This reference material is part of the so called Kubhist corpus of Swedish newspapers. It has been prepared as a part of the RJ financed project "Evaluation and refinement of an enhanced OCR-process for mass digitisation" in cooperation with Kungliga biblioteket (KB) and the Norwegian software company Zissor.

The material was first digitized at KB. Second, it was automatically processed using advanced document layout analysis where each section in the digitized page was framed and numbered. Then, each section was processed with Abbyy FineReader version 11. Finally the material was manually transcribed by a transcription company who specializes in double-keying.

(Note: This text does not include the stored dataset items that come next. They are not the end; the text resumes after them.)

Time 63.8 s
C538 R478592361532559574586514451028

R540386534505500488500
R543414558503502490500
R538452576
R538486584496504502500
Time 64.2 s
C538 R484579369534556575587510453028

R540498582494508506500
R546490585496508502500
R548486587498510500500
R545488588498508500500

This particular subset contains a selection of newspapers from 1871-1906, one newspaper for each year. For each newspaper only the second and fourth pages were processed. 

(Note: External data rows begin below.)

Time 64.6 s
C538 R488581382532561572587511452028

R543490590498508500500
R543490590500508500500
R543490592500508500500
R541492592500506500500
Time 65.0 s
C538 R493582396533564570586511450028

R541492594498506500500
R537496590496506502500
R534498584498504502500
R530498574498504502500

37 newspapers, 45,445 segments and 337,635 words. 

The folder "svenska-tidningar-1871-1906" contains four sub-folders: 
(1) images_jpg: The scanned digitized pages.   
(2) images_pdf: The results from the document layout analysis on the digitized pages.
(3) ocr_abbyy: OCR results preformed with Abbyy FineReader version 11.  
(4) ocr_tesseract: OCR results preformed with Tesseract 4.0.  
(5) ocr_abbyy-tesseract: OCR results preformed with the combined Abbyy-Tesseract module.   
(6) transcribed: Manual transcription of the digitized pages.    
(7) data-annotations: the list of the annotation tags 

References:

Dana Dannélls, Torsten Johansson, Lars Björk (2019): Evaluation and refinement of an enhanced OCR process for mass digitisation. In Proceedings of the Digital Humanities in the Nordic Countries 4th Conference (DHN 2019), Copenhagen, Denmark, March 5-8, 2019. Edited by: Costanza Navarretta, Manex Agirrezabal, Bente Maegaard. 

Dana Dannélls, Lars Björk, Ove Dirdal, and Torsten Johansson (2021). A two-OCR engine method for digitized Swedish newspapers. In selected Papers from the CLARIN Annual Conference,pages 65–73, Linköping University Electronic Press. 

---

Released 2021-12-07 by Dana Dannélls 
Updated 2022-05-03